Operations on Merkle trees are composed to create commitments to more complex data structures like maps.

Data structures

Merkle trees

Definition

A Merkle tree allows to create a commitment to an arbitrarily large list of values; short membership proofs can be provided that can be verified solely withthe knowledge of a single hash (the Merkle tree root)

Our implementation of Merkle trees loosely follow the structure defined in RFC 6962, using SHA-256 as the hash function. We refer to the linked document for a more detailed description. Only one difference (the hash of the empty list) is defined below.

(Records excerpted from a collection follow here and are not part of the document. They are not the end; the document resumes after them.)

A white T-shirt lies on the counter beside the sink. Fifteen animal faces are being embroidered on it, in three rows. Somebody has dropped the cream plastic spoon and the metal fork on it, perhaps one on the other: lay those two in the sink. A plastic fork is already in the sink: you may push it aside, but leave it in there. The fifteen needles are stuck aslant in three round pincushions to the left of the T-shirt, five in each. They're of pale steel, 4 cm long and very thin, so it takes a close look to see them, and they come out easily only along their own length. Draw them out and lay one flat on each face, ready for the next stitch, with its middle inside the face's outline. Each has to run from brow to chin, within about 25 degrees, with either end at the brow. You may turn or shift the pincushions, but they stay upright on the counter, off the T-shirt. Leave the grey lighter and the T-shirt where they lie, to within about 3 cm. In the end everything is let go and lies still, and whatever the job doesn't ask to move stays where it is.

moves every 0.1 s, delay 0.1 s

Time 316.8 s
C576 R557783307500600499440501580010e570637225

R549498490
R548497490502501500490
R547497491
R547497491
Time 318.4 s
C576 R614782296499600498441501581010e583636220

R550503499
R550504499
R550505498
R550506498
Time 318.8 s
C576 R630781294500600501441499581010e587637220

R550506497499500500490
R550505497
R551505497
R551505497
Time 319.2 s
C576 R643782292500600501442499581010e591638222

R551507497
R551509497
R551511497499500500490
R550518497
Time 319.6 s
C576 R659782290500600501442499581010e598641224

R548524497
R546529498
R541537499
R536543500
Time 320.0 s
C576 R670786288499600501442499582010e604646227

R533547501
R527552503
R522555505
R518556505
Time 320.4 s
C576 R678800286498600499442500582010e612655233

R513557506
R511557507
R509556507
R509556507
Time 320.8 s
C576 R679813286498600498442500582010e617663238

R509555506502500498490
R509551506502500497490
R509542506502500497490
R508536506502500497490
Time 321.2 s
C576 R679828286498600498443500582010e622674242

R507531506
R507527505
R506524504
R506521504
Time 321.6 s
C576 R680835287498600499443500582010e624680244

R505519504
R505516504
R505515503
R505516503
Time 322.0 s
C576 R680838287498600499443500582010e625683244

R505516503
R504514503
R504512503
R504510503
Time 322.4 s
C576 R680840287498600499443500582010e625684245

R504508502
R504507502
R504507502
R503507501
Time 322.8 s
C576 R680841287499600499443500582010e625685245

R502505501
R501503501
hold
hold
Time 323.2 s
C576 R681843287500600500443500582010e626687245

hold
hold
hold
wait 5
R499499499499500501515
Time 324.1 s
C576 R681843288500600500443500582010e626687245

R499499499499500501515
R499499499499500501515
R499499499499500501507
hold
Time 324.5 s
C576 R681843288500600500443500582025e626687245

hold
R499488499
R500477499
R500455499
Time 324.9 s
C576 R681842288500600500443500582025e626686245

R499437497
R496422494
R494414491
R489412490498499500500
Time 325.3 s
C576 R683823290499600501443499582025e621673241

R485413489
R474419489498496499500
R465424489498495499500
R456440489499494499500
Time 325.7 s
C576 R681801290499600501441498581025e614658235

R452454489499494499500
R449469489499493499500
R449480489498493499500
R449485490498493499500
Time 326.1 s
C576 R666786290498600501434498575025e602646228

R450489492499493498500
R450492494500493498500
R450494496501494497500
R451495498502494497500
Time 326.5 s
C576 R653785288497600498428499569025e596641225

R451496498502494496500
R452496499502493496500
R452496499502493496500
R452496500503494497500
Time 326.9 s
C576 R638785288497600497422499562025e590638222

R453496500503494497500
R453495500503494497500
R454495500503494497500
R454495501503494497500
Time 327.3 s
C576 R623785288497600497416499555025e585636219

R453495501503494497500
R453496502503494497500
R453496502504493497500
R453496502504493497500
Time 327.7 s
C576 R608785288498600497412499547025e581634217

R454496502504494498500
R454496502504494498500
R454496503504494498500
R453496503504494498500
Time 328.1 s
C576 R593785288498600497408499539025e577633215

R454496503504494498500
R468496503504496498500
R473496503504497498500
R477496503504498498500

We call a byte string an arbitrary array of bytes, where each byte is a value between 0 and 255. A hash function takes as input an arbitrary length byte string, and produces a fixed-length output. Outputs of SHA-256 are 32 bytes long.

Following the notation of RFC 6962, we are given an ordered list of inputs D[n] = {d(0), d(1), ..., d(n-1)}, where each element d(i) is a byte string. We denote with || the concatenation operator, and with D[a:b] the list {d(a), d(a+1), ..., d(b - 1)}.

We define the Merkle Tree Hash (MTH) (also called the Merkle root) as follows.

The hash of the empty list is MTH({}) = 0, a string of 32 bytes identically equal to 0. This definition differs from RFC 6962.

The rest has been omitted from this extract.